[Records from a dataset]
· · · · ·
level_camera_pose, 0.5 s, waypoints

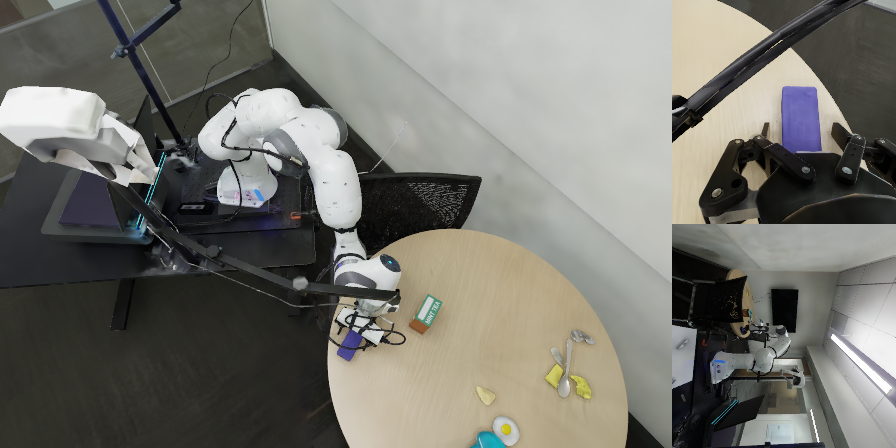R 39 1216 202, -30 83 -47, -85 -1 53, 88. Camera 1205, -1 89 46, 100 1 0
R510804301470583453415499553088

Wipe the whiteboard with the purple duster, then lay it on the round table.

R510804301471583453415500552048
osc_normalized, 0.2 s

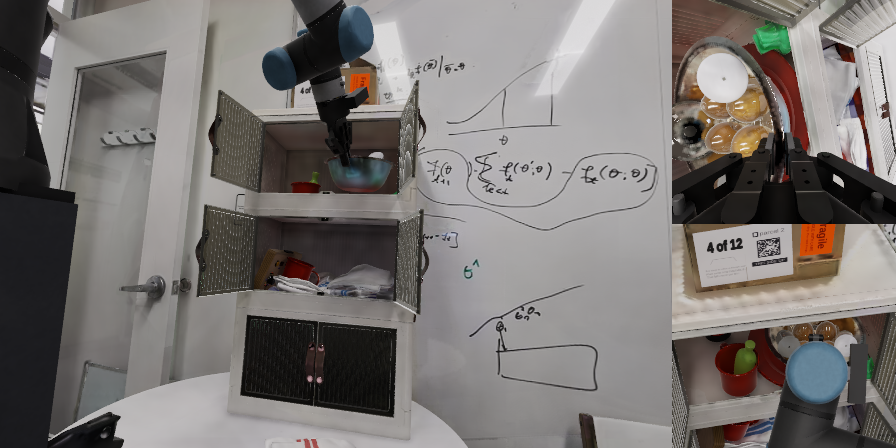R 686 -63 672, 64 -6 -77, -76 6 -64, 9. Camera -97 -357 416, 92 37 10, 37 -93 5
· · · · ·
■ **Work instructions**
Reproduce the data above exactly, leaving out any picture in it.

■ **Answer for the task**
level_camera_pose, 0.5 s, waypoints

R 39 1216 202, -30 83 -47, -85 -1 53, 88. Camera 1205, -1 89 46, 100 1 0
R510804301470583453415499553088

Wipe the whiteboard with the purple duster, then lay it on the round table.

R510804301471583453415500552048
osc_normalized, 0.2 s

R 686 -63 672, 64 -6 -77, -76 6 -64, 9. Camera -97 -357 416, 92 37 10, 37 -93 5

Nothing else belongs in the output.